IBF世界スーパー・フライ級タイトルマッチ
ジェルウィン・アンカハス対ジョナタン・ロドリゲス

  • 2021/04/23

在位4年半 アンカハスのV9戦
挑戦者はトップ戦線に急浮上の25歳

 2016年9月にIBF世界スーパー・フライ級王座を獲得してから4年半。長期政権を築いているジェルウィン・アンカハス(29=フィリピン)が同級3位にランクされるジョナタン・ロドリゲス(25=メキシコ)を相手に9度目の防衛戦に臨む。戴冠試合を含め9度の世界戦で8勝(6KO)1分の戦績を収めているサウスポーの王者が防衛のテープを伸ばすのか、それともトップ戦線に急浮上してきた新鋭が前評判を覆すのか。中身の濃い戦いが期待できそうだ。

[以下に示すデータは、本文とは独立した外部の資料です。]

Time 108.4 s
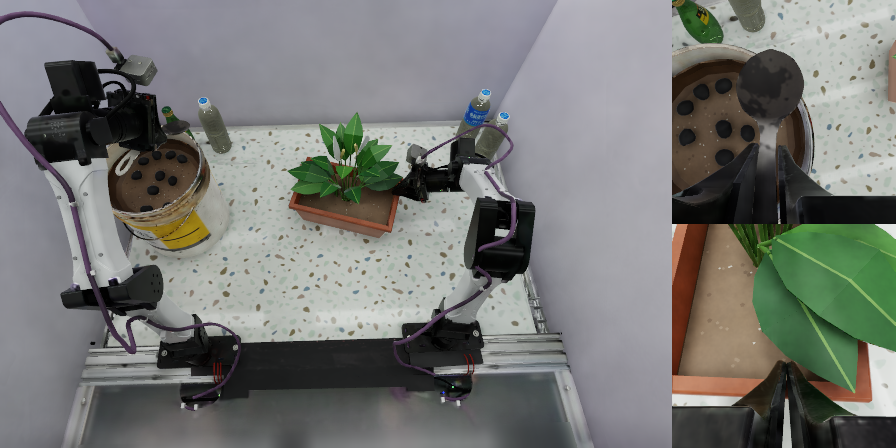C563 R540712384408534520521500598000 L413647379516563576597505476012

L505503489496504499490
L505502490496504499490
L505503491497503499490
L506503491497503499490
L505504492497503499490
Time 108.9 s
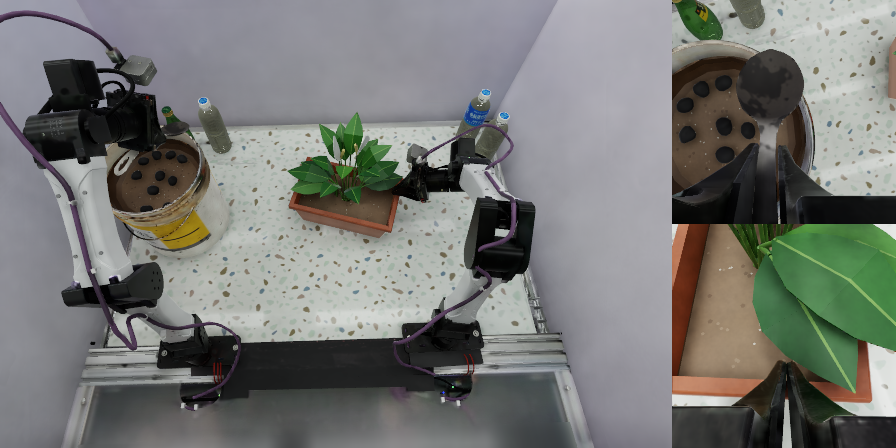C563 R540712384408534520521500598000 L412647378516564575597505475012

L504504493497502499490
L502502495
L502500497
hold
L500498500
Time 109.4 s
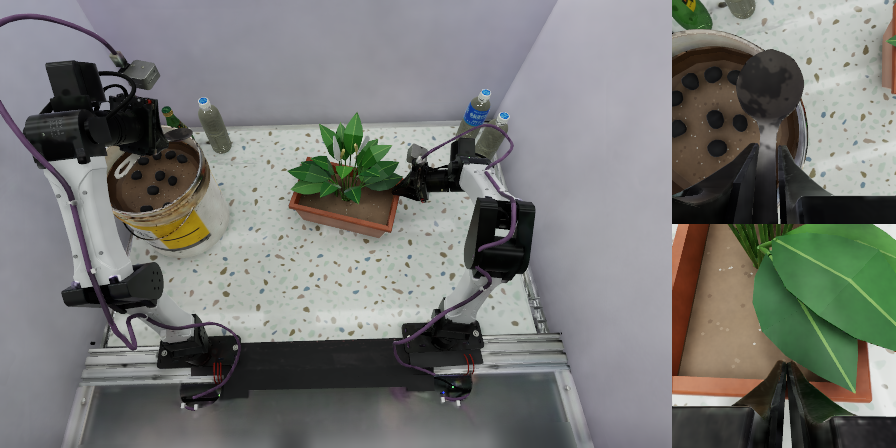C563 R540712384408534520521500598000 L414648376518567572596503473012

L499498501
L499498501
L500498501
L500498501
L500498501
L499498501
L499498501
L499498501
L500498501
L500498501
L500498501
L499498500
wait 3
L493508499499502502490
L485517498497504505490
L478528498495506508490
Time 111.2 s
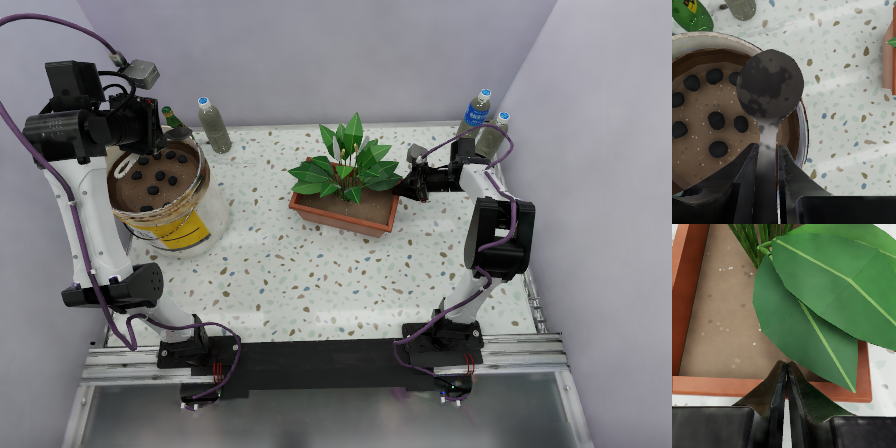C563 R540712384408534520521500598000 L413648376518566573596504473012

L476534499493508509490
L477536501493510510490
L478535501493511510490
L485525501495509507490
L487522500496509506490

 アンカハスは世界王座を奪った試合は自国フィリピンでの開催だったが、以後はマカオ(中国特別行政区)、ブリスベン(オーストラリア)、ベルファスト(イギリス)、コーパスクリスティ(アメリカ テキサス州)、フレズノ(アメリカ カリフォルニア州)、オークランド(アメリカ カリフォルニア州)、ストックトン(アメリカ カリフォルニア州)、プエブラ(メキシコ)と相手国か中立地で防衛戦を行ってきた。世界的なビッグネームとの対戦がない点は物足りないが、V8は価値ある記録といえる。世界6階級制覇王者のマニー・パッキャオ(フィリピン)のMPプロモーションズと契約を交わしており、2017年秋以降はトップランク社とも提携してきた。今回はPBC(プレミアム・ボクシング・チャンピオンズ)の下での初試合となる。

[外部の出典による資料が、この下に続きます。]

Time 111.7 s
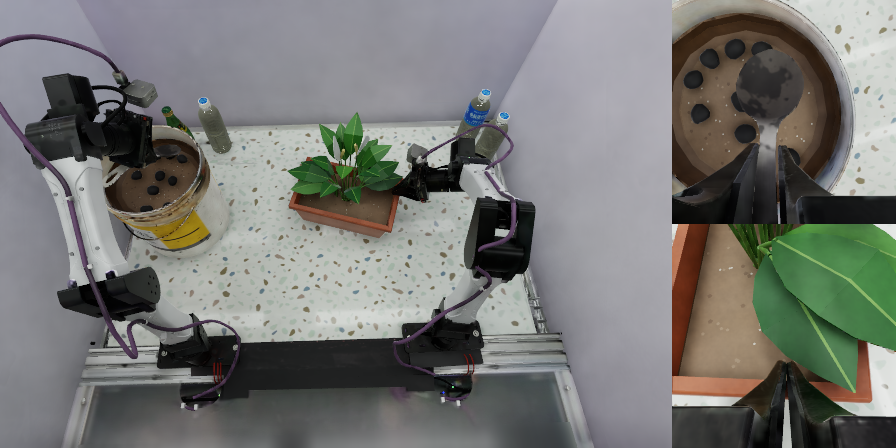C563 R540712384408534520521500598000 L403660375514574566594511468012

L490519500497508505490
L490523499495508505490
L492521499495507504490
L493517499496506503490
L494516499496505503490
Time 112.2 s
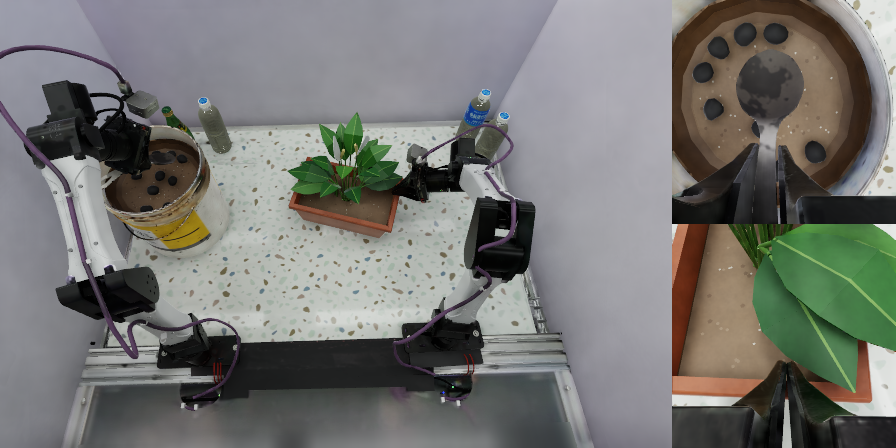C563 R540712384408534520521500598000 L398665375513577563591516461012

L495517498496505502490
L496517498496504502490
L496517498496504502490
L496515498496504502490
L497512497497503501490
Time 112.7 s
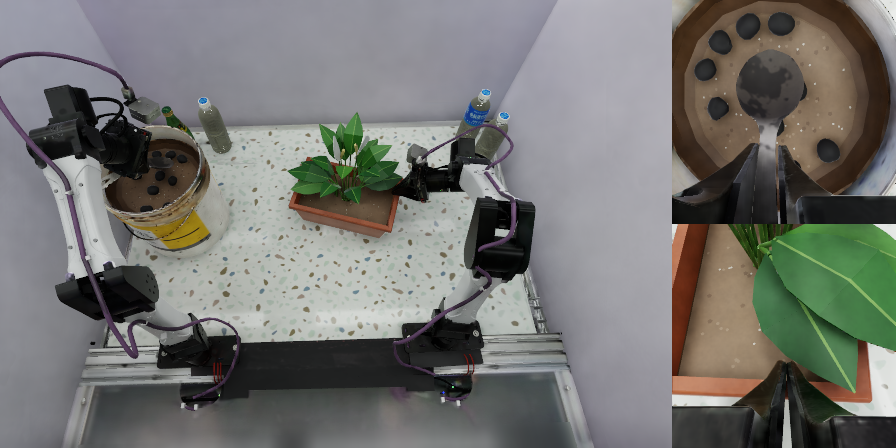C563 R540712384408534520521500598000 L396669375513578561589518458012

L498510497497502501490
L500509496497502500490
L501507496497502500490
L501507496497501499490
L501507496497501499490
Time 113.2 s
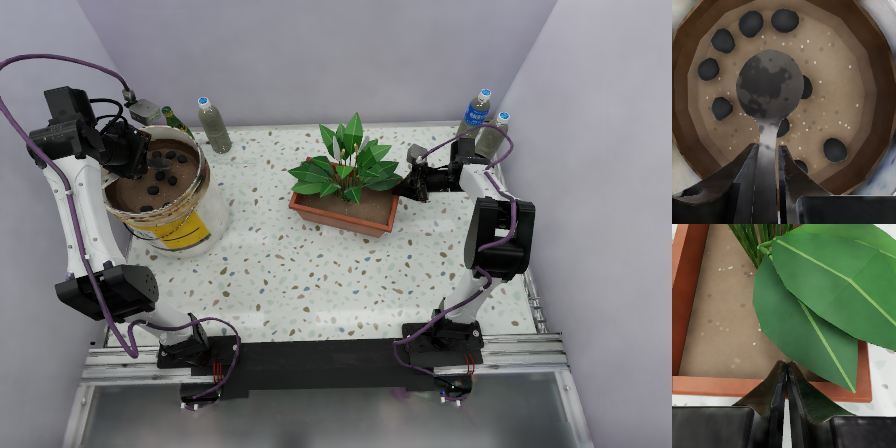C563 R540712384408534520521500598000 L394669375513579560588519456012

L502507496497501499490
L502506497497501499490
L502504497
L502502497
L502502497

 アンカハスはスピード、パワー、スタミナなど高い次元でバランスのとれた戦力を備えたサウスポーで、観戦者にも大きな刺激を与える攻撃的なタイプといえる。35戦32勝(22KO)1敗2分という戦績もみごとである。ただ、その実力に見合った評価が得られているかというと疑問だ。この階級にはローマン・ゴンサレス(ニカラグア)、ファン・フランシスコ・エストラーダ(メキシコ)、井岡一翔(Ambition)、シーサケット・ソールンビサイ(タイ)といったビッグネームが揃っており、前三者は各2度の直接対決を済ませている。しかし、現時点では井岡とアンカハスは蚊帳の外といった状況だ。アンカハスの評価が突き抜けないのは、そうした点にも原因があるといえよう。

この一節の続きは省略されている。